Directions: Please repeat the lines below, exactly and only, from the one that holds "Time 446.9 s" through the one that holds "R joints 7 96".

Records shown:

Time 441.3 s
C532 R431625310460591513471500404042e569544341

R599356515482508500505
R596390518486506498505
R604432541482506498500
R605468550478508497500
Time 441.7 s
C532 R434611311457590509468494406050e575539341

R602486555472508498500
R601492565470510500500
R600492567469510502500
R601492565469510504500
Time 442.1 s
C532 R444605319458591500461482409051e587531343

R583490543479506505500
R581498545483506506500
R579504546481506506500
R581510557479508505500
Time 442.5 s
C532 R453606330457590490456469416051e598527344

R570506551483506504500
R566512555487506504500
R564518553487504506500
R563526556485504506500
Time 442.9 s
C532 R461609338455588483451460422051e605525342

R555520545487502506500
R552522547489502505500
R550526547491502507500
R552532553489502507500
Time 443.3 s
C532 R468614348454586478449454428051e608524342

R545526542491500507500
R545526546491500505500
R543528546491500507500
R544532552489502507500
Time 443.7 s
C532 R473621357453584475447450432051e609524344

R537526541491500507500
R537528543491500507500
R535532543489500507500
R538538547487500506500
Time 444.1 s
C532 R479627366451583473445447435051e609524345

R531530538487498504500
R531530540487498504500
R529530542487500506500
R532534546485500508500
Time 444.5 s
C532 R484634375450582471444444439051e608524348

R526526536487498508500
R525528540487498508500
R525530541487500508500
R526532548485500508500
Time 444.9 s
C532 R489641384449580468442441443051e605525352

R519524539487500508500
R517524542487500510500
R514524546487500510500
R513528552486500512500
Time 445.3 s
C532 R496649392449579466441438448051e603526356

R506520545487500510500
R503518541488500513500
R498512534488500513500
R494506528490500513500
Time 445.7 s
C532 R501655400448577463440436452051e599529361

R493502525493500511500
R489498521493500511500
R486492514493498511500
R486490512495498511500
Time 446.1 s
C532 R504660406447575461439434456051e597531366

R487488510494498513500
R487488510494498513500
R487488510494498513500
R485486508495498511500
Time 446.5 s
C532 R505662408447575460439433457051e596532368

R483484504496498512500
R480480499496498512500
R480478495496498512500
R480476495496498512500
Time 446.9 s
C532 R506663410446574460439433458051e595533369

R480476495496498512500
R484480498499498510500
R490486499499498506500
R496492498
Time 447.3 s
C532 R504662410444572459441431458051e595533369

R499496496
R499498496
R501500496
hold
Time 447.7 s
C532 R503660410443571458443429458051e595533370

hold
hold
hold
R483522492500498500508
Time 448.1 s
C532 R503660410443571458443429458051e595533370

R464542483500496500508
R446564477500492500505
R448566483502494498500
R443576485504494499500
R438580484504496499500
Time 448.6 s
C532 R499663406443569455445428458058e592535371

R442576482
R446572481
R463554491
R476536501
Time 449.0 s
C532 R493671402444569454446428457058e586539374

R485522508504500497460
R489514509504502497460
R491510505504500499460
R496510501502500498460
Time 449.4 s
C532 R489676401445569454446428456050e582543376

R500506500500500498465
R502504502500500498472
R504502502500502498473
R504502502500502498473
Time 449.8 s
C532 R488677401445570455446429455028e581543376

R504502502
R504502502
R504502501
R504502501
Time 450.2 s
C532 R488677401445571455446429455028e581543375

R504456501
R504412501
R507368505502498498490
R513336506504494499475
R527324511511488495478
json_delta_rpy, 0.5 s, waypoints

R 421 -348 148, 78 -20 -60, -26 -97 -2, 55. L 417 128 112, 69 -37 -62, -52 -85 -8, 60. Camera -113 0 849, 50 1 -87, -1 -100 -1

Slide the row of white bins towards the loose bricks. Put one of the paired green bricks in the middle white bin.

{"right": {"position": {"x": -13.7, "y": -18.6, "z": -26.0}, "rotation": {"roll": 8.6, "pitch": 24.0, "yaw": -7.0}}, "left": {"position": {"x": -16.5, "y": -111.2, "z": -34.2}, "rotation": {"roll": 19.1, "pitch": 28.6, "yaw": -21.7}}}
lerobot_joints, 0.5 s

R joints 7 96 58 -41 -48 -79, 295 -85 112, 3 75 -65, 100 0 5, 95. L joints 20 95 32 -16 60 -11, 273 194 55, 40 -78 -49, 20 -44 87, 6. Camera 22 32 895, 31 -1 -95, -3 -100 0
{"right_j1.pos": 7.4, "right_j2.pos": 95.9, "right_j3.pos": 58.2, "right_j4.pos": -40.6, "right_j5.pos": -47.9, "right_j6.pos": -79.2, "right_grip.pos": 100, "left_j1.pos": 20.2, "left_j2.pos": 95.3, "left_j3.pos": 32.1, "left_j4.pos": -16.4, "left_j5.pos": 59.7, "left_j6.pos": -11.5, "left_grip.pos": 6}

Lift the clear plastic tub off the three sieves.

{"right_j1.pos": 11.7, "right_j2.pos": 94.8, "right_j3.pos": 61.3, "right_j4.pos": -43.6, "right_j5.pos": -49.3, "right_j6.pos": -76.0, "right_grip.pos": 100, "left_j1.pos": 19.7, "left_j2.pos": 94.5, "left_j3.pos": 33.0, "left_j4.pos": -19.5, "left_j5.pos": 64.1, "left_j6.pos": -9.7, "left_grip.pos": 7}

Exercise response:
Time 446.9 s
C532 R506663410446574460439433458051e595533369

R480476495496498512500
R484480498499498510500
R490486499499498506500
R496492498
Time 447.3 s
C532 R504662410444572459441431458051e595533369

R499496496
R499498496
R501500496
hold
Time 447.7 s
C532 R503660410443571458443429458051e595533370

hold
hold
hold
R483522492500498500508
Time 448.1 s
C532 R503660410443571458443429458051e595533370

R464542483500496500508
R446564477500492500505
R448566483502494498500
R443576485504494499500
R438580484504496499500
Time 448.6 s
C532 R499663406443569455445428458058e592535371

R442576482
R446572481
R463554491
R476536501
Time 449.0 s
C532 R493671402444569454446428457058e586539374

R485522508504500497460
R489514509504502497460
R491510505504500499460
R496510501502500498460
Time 449.4 s
C532 R489676401445569454446428456050e582543376

R500506500500500498465
R502504502500500498472
R504502502500502498473
R504502502500502498473
Time 449.8 s
C532 R488677401445570455446429455028e581543376

R504502502
R504502502
R504502501
R504502501
Time 450.2 s
C532 R488677401445571455446429455028e581543375

R504456501
R504412501
R507368505502498498490
R513336506504494499475
R527324511511488495478
json_delta_rpy, 0.5 s, waypoints

R 421 -348 148, 78 -20 -60, -26 -97 -2, 55. L 417 128 112, 69 -37 -62, -52 -85 -8, 60. Camera -113 0 849, 50 1 -87, -1 -100 -1

Slide the row of white bins towards the loose bricks. Put one of the paired green bricks in the middle white bin.

{"right": {"position": {"x": -13.7, "y": -18.6, "z": -26.0}, "rotation": {"roll": 8.6, "pitch": 24.0, "yaw": -7.0}}, "left": {"position": {"x": -16.5, "y": -111.2, "z": -34.2}, "rotation": {"roll": 19.1, "pitch": 28.6, "yaw": -21.7}}}
lerobot_joints, 0.5 s

R joints 7 96 58 -41 -48 -79, 295 -85 112, 3 75 -65, 100 0 5, 95. L joints 20 95 32 -16 60 -11, 273 194 55, 40 -78 -49, 20 -44 87, 6. Camera 22 32 895, 31 -1 -95, -3 -100 0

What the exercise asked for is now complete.